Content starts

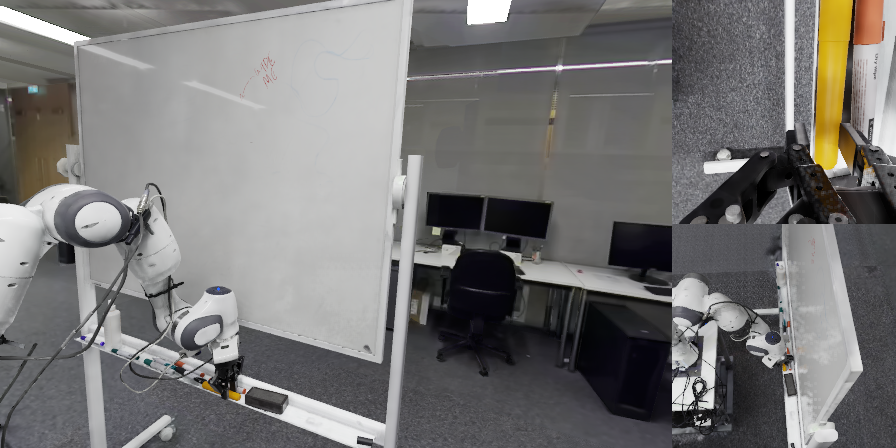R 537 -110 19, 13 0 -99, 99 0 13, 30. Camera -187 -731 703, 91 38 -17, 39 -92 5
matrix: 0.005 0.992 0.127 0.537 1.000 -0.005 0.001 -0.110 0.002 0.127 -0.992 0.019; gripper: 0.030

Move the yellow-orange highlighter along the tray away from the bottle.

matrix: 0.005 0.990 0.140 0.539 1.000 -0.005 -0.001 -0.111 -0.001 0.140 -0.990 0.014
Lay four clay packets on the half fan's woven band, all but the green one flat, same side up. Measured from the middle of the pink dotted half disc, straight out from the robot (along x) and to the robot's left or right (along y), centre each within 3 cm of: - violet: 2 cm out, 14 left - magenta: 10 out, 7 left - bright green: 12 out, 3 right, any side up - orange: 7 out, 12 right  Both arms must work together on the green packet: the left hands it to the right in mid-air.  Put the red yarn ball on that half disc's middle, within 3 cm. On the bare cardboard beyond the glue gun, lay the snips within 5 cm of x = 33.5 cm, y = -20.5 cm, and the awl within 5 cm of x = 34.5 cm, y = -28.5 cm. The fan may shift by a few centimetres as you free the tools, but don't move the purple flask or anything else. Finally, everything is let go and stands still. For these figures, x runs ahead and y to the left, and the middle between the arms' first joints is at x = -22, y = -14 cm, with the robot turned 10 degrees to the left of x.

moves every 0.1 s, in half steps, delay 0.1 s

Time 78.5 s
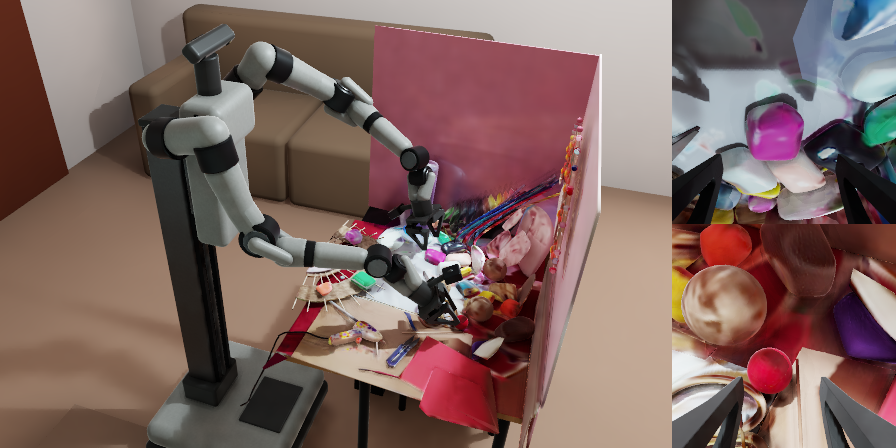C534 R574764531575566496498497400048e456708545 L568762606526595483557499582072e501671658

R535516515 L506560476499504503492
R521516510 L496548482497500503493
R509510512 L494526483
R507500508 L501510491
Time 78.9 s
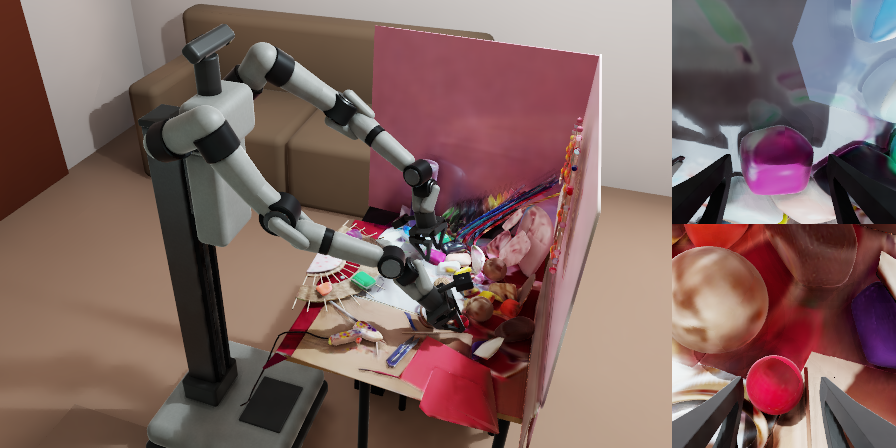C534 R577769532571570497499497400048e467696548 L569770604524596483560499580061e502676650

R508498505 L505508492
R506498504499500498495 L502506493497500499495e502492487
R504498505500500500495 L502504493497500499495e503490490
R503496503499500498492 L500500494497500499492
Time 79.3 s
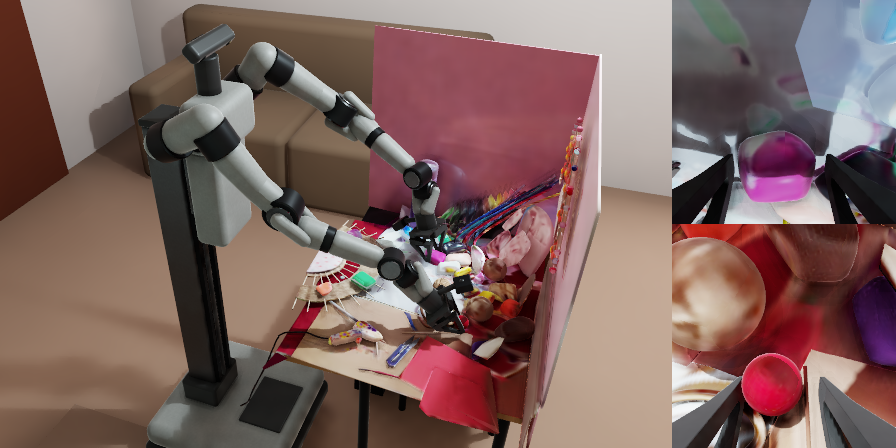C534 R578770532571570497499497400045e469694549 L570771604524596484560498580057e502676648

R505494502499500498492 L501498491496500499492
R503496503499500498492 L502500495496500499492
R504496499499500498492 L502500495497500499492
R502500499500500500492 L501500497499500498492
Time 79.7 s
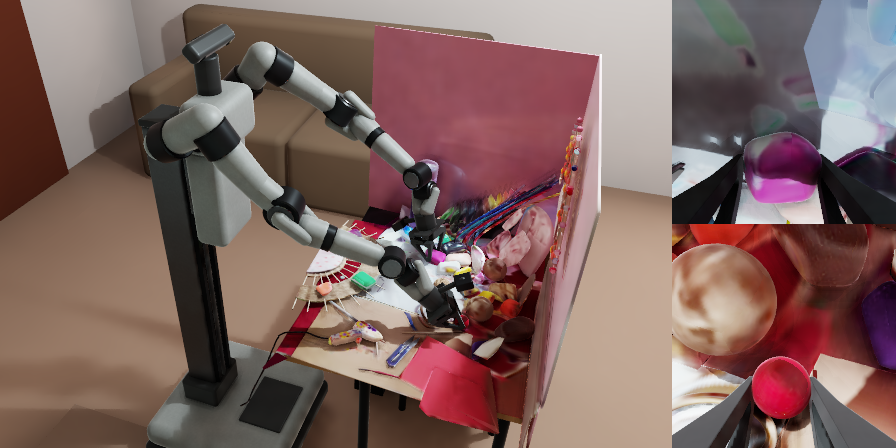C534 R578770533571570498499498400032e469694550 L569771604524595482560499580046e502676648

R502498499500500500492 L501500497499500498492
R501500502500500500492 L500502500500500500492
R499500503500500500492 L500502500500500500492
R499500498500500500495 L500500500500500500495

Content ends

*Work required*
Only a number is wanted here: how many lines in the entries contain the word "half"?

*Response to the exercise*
2